The main aim of this contribution is to achieve an understanding of parameters and algorithm utilized by GDIs for codification the chemical structures. In the simplest case, the GDI calculation coincides with the semi-quantitative results obtained from HMO, when both are applied to the same molecular systems. When some traditional quantum chemistry questions are explained with GDI method, it gets to: (i) understand the topological parameters from GDI in Quantum Mechanical terms, (ii) explain in quantitative way, the thermodynamic stability of conjugated molecules (having into account energetic and entropic factors), and (iii) propose a new quantitative and more general way of approaching the concept of aromaticity, a key concept in chemistry.

2 Electronic distribution in terms of discrete derivatives of molecular graphs

2.1 First close approximation between GDI and quantum mechanics

The Hückel matrix can be considered similar to adjacency matrix (A1) of first order with some modifications on its main diagonal. As any other adjacency matrix, it can be written in terms of an incidence matrix Q:

$${A}^{k}={Q}^{T}Q+I$$
(2)

Being, QT transposed matrix of Q and the order of Q determine the k order of Adjacency matrix (Ak). The product QTQ results in a squared and symmetric matrix, which is named Relations Frequency Matrix (F) [18, 25]. Previously, obtained results had used the n-dimensional F matrix as base of organizing the information of each individual atom, as well as the n-uples formed by them (sub-structures) [19, 26]. Only first order matrices will be used below. Earlier analysis show that Frequency matrix (F) is similar to the Hückel secular determinant (H), in which each column and row can be identified with each p orbitals. Defining the Eq. 2 in terms of the matrix H and F, the next mathematical relation can be denoted as:

$$H=F+\left({f}_{i}-\varepsilon \right)I$$
(3)

being, fi each atom’s own participating frequencies, and ε allowed values for the energies corresponding to the different molecular orbitals. Analyzing the expression 3, it can verify the combination of Topological and Quantum Mechanic information to understand the conjugated molecule’s structure into the same procedure.
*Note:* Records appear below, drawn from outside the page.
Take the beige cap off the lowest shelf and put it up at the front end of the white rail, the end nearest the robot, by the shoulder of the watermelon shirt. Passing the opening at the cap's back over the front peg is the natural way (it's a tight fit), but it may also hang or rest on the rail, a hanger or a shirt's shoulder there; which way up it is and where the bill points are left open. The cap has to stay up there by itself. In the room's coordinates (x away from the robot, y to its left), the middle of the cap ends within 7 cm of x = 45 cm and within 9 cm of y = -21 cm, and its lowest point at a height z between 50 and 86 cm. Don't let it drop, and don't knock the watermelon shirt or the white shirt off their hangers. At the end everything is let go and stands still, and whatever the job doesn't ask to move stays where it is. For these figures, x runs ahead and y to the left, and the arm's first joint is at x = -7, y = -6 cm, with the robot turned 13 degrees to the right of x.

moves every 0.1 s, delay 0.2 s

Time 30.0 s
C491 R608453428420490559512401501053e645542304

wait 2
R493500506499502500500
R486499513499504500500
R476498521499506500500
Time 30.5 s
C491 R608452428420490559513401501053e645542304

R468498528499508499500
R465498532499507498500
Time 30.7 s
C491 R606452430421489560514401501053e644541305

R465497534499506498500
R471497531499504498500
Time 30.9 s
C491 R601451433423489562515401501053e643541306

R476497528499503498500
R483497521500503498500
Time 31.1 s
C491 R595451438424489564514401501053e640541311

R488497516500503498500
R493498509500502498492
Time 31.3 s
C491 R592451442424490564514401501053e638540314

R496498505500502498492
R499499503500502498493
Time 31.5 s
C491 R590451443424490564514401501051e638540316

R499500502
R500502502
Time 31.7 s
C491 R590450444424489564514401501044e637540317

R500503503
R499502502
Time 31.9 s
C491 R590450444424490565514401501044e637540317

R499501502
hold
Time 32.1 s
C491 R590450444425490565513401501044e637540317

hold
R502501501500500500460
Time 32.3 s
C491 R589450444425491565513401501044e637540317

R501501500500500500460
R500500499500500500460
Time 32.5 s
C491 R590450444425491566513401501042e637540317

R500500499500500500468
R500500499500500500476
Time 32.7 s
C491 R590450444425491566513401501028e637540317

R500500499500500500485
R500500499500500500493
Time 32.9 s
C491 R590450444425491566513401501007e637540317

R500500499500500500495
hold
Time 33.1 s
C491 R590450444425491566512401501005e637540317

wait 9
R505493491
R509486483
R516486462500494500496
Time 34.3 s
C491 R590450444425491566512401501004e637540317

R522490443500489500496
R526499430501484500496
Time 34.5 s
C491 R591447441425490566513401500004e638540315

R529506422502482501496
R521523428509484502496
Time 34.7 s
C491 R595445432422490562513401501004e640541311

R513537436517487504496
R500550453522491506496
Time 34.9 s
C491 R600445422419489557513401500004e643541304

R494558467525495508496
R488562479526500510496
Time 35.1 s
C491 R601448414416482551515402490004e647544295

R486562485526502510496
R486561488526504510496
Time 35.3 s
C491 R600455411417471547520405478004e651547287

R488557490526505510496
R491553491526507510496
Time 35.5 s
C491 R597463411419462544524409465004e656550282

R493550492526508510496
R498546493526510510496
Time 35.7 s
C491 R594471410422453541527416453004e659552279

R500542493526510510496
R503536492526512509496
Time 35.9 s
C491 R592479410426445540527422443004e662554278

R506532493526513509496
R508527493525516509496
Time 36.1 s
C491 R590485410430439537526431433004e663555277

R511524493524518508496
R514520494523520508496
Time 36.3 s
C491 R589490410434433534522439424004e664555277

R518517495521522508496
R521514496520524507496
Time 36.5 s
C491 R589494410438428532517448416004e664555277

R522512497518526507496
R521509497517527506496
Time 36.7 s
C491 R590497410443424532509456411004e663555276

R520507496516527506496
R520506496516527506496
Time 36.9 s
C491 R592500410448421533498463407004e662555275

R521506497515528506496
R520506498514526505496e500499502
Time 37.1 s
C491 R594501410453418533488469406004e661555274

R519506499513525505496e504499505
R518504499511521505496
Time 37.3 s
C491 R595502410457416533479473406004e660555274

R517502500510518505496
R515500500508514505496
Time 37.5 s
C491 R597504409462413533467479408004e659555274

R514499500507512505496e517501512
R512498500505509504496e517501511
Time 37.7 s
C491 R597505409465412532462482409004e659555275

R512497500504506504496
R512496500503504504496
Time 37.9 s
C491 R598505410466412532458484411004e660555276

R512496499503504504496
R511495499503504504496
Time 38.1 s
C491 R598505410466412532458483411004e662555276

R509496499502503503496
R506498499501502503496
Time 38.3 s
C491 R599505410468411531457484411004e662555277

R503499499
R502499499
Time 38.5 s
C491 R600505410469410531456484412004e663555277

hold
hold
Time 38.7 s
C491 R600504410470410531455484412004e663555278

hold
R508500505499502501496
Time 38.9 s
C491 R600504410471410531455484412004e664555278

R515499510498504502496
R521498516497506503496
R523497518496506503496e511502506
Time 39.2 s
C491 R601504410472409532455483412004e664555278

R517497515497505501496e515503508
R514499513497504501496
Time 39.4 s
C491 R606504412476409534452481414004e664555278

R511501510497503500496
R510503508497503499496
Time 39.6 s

This matrix relation also suggests a relation among the elements from matrices, which were created from different theories and procedures, destined to quantify the chemical structure, but all with high similarity degrees.

2.2 Getting topological flexibility of strong approximations in HMO method, using the GDIs methodologies

The 1,3-butadiene molecule is a good example for the introduction of this methodology because it shows how the information about electronic distribution can be evaluated, recognizing and using topological information codified by GDIs.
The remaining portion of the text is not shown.